If you spend a lot of time reading information on Web pages, you may be quietly disgruntled by the increasingly popular use of tiny text. Apparently this shrinking of text is an exciting new thing among Web designers. ("Hey dude, check out this tiny text on the awesome black background; it’s really, really cool!")
Coolness factor notwithstanding, if your eyes aren’t what they used to be, this trend may be the source of big eye strain. However, depending on how the Web page was created, you may be able to give your eyes a break by changing the default text size in your browser. It’s easy to do.
In Internet Explorer versions 5 and 6, choose View|Text size and select an option from the pop-up list. You can choose from Largest, Large, Medium, Small and Smaller. The default setting is Medium.
In Netscape, the settings are buried a little more deeply.

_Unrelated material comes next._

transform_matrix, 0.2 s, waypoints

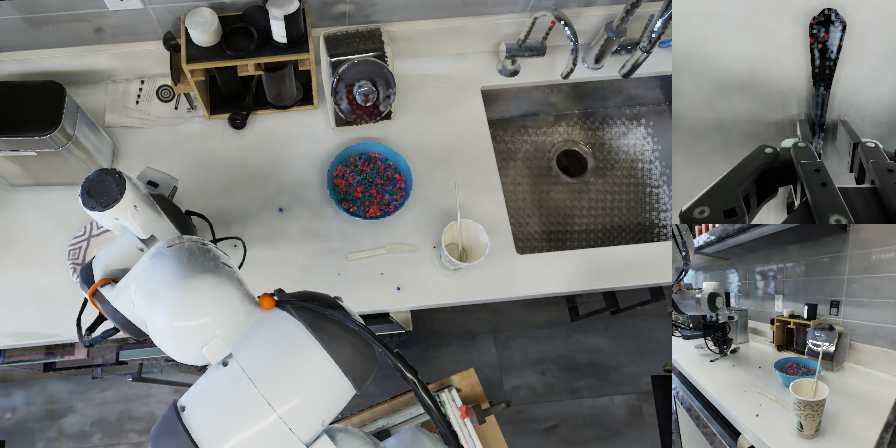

Choose Edit|Preferences and you see a dialog box with two panes. On the left side, click Fonts. Next to Variable Width font, you see a drop-down box where you can change the size (the default is 12 points).
The bad news is that even if you change your view settings, it may not affect a lot of the Web pages you visit while you are surfing around the ‘Net. HTML is the language that is used to create Web pages and you can specify font sizes in HTML in a couple of different ways. So some sites may be affected by your browser preferences, but some won’t be, depending on how the Web designer wrote the HTML that makes up the page.
Another point to consider is that many designers often use graphics for text, so they can control the appearance completely. You may have encountered sites that are actually nothing but a bunch of pictures slapped on a page. These types of sites tend to take a long time to download, and because the words on the page aren’t understood as text by the browser, they are unaffected by any changes to your text viewing options.